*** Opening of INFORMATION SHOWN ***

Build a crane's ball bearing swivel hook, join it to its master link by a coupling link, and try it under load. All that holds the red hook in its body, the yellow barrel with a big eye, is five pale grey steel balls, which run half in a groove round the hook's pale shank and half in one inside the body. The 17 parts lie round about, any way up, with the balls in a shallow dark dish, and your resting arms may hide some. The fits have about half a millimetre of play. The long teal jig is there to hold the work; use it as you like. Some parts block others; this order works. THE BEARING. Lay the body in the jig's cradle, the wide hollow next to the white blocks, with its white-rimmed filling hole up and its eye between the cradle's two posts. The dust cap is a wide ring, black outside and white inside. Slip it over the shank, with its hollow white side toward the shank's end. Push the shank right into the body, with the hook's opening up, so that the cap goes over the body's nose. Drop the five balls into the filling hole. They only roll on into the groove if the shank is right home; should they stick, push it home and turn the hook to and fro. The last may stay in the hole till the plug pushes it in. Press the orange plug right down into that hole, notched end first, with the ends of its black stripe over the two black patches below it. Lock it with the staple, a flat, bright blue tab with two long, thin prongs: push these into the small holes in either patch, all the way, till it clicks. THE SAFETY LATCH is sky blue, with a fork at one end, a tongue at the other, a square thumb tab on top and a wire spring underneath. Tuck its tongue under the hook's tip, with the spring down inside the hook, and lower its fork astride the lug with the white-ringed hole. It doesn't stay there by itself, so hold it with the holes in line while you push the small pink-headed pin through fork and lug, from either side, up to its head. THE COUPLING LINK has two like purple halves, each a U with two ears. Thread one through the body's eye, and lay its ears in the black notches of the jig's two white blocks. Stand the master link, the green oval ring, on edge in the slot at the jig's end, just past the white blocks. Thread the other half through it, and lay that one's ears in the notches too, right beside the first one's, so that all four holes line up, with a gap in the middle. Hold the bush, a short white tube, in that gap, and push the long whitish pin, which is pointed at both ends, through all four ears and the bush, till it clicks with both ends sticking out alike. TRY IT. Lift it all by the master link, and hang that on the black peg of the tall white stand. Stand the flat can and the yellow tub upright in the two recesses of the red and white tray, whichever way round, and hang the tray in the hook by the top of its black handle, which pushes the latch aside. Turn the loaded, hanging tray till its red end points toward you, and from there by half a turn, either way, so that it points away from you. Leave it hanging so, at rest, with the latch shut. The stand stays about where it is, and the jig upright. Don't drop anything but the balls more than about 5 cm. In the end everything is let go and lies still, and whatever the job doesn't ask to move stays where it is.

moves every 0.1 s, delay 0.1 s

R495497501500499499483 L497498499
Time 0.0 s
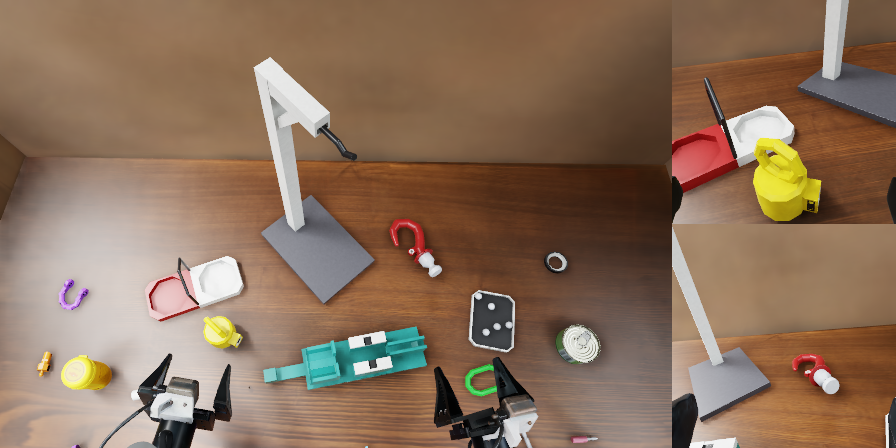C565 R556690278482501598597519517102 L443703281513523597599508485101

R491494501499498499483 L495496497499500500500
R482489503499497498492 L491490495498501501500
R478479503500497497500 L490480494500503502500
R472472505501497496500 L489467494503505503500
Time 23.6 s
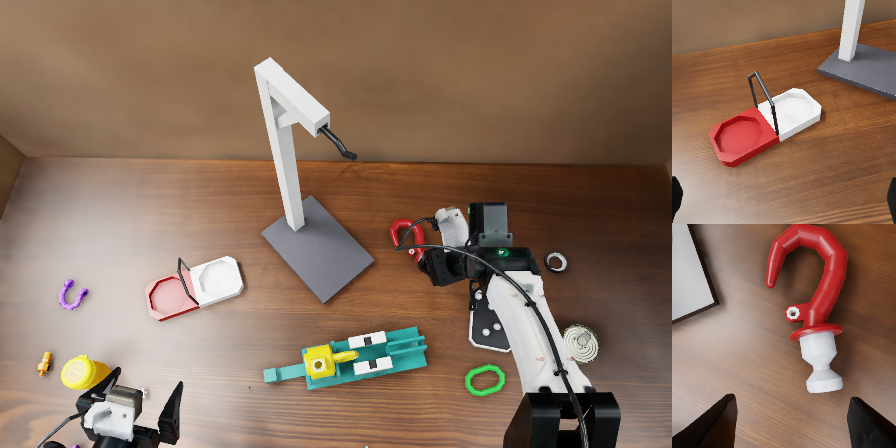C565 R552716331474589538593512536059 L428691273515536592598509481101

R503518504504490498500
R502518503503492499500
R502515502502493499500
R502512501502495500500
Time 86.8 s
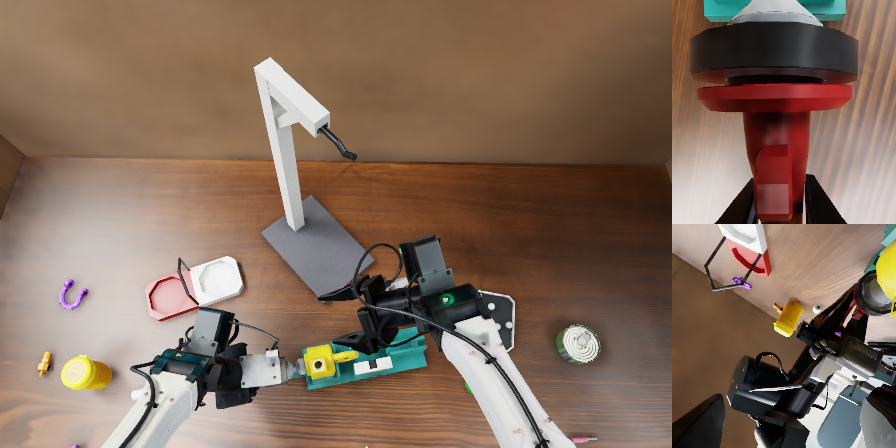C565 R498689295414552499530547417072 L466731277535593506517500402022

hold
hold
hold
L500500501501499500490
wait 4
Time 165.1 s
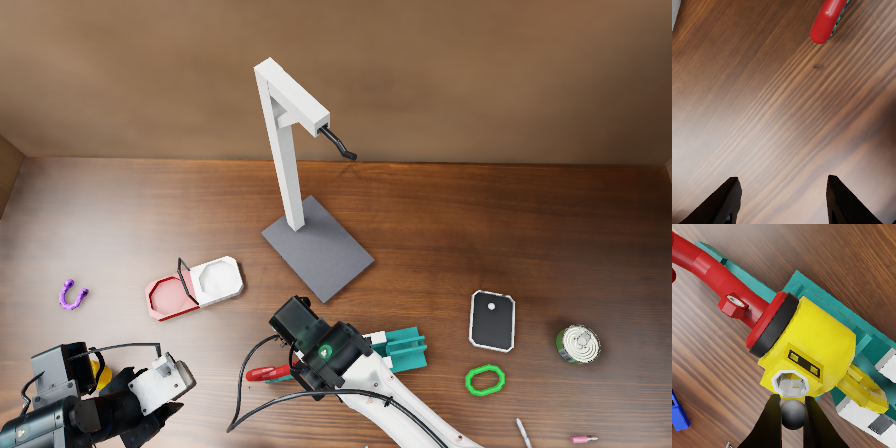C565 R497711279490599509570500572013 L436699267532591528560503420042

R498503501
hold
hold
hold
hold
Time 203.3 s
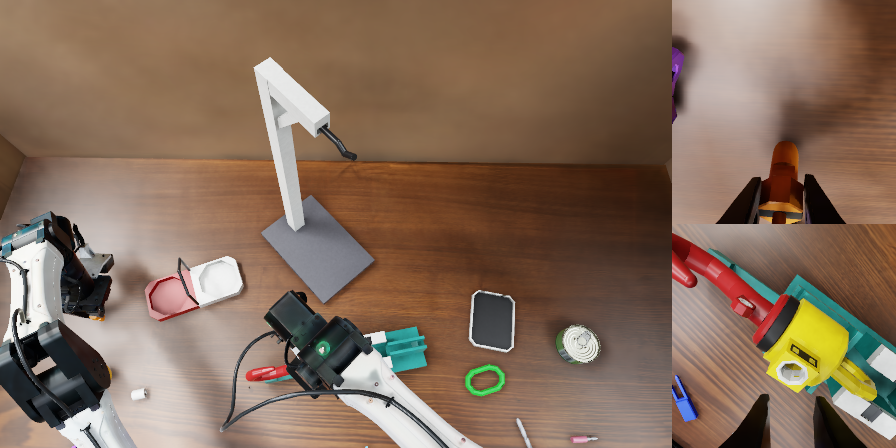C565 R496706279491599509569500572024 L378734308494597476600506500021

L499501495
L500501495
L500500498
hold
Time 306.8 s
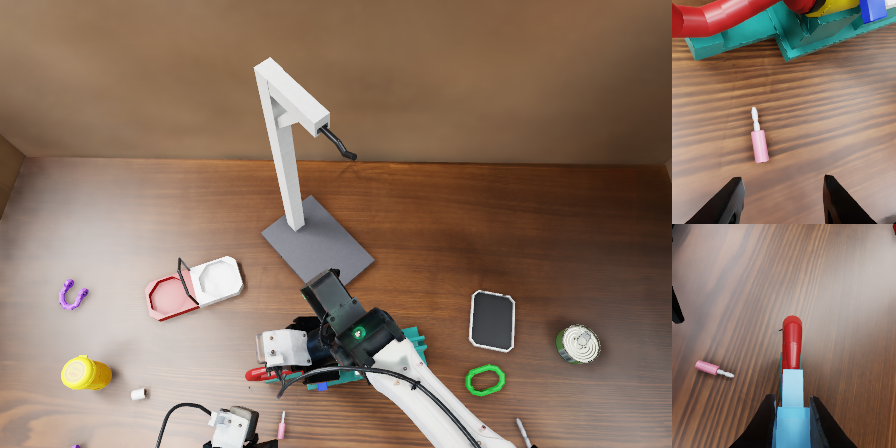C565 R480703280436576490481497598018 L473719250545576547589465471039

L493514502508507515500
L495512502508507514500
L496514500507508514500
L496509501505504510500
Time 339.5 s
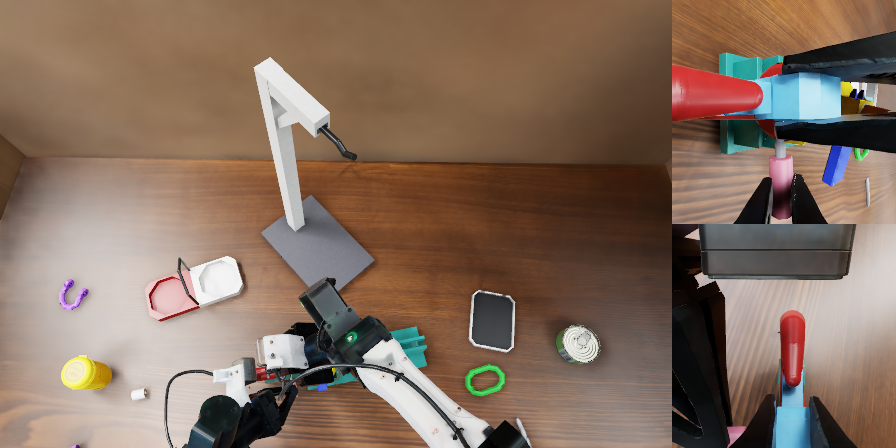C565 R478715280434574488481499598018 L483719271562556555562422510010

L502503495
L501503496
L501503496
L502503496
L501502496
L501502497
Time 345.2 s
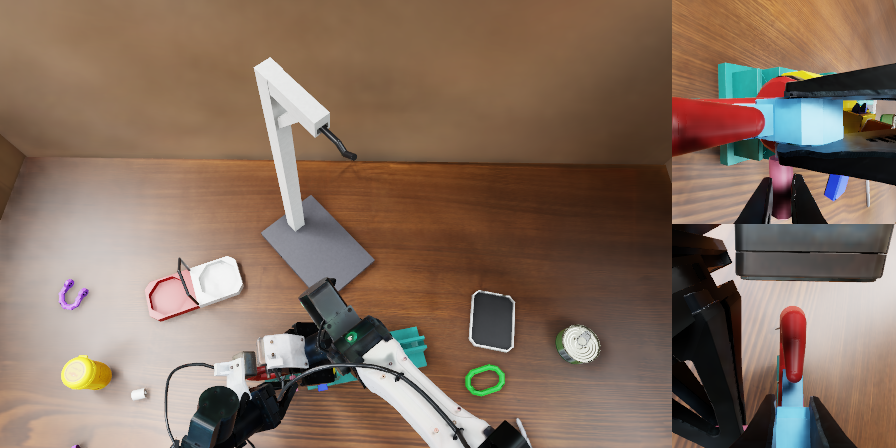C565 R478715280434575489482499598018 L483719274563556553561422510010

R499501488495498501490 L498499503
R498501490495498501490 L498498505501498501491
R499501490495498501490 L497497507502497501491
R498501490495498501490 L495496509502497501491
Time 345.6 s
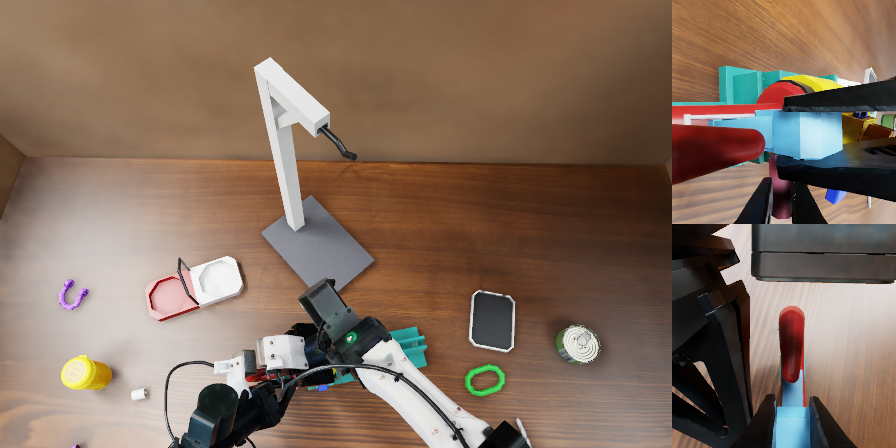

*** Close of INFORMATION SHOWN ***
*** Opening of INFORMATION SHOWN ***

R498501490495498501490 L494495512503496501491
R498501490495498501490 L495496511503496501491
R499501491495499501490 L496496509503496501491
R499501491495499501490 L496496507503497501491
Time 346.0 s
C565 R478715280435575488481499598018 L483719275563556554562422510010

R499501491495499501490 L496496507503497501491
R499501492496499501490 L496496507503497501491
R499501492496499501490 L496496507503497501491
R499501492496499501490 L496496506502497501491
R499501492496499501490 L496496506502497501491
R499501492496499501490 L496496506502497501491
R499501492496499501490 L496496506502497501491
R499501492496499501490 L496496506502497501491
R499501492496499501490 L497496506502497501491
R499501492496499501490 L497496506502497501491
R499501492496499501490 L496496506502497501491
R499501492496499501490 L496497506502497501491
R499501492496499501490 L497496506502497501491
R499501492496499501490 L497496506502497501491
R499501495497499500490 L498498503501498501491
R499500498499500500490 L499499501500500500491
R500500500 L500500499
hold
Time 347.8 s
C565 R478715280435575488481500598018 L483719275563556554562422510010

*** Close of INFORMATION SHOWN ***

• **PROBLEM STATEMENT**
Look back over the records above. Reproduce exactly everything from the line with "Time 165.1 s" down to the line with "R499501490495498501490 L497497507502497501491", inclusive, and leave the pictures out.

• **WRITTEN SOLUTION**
Time 165.1 s
C565 R497711279490599509570500572013 L436699267532591528560503420042

R498503501
hold
hold
hold
hold
Time 203.3 s
C565 R496706279491599509569500572024 L378734308494597476600506500021

L499501495
L500501495
L500500498
hold
Time 306.8 s
C565 R480703280436576490481497598018 L473719250545576547589465471039

L493514502508507515500
L495512502508507514500
L496514500507508514500
L496509501505504510500
Time 339.5 s
C565 R478715280434574488481499598018 L483719271562556555562422510010

L502503495
L501503496
L501503496
L502503496
L501502496
L501502497
Time 345.2 s
C565 R478715280434575489482499598018 L483719274563556553561422510010

R499501488495498501490 L498499503
R498501490495498501490 L498498505501498501491
R499501490495498501490 L497497507502497501491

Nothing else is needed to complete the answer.